Germana                       - C'è da lei Roberti.

La signora Maretti        - Che roba!

Germana                       - Con la .salute che ha, non potrà soppor­tare un parto.

La signora Maretti        - (al di sopra della ringhiera, chia­mando) Vieni, Costanzo. (Va a battere alla porta dei Lescalli) Ho da parlarvi, signor Lescalli. (Scompare dal fondo del pianerottolo. La si sente battere ad altra porta).
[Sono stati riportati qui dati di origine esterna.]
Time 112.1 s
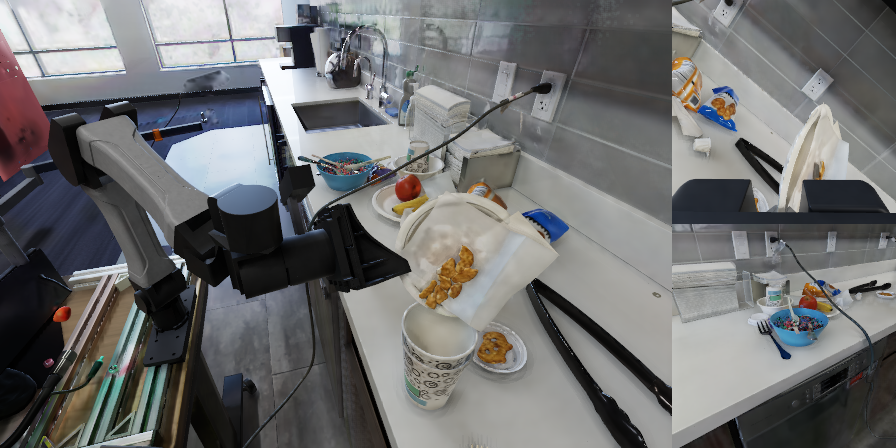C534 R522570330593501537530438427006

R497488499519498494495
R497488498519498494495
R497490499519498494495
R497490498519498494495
Il signor Maretti            - (dal quinto piano, brontolando) Cosa c'è? Brucia la casa? (Lo si sente chiudere la porta al quinto piano e salire con fatica le scale).

Massimo                        - (uscendo dalla sua camera e andando verso la signora Moretti) Cosa succede, signora Maretti? (Giovanna appare dal fondo del pianerottolo. Il signor Maretti appare dall’alto della scoia).
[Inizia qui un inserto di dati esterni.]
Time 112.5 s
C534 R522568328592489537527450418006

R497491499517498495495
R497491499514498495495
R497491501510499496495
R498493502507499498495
Il signor Maretti            - Cosa succede? Un soviet? Un pronunciamento di inquilini?

La signora Maretti        - Esatto!

Il signor Maretti            - Ci si può sedere? (Siede sull’ultimo scalino).

La signora Maretti        - (a tutti) Ascoltatemi! Sapete tutti ,che cosa capita. (Segno con la testa nella direzione della casa di Edvige) Personalmente io sono seccatissima per questa faccenda. Io non ammetto che dei miei inqui­lini facciano robe idi questo genere. D'altra parte, quello che è fatto è fatto. La piccola se la caverà come potrà. C'è una cosa, tuttavia, alla quale tengo moltissimo, e alla quale so che tenete voi pure: una volta che c'è modo di accomodare le faccende, il signor Giuseppe non deve sapere niente. Poveretto!  Sul pianerottolo non c'è nessuno che non gli debba qualche cosa. E' la bontà personificata. (Tutti consentono) Ora, non ostante ciò, signori, fra noi esiste un traditore.

Tutti                              - (l'uno dopo l'altro) Un traditore?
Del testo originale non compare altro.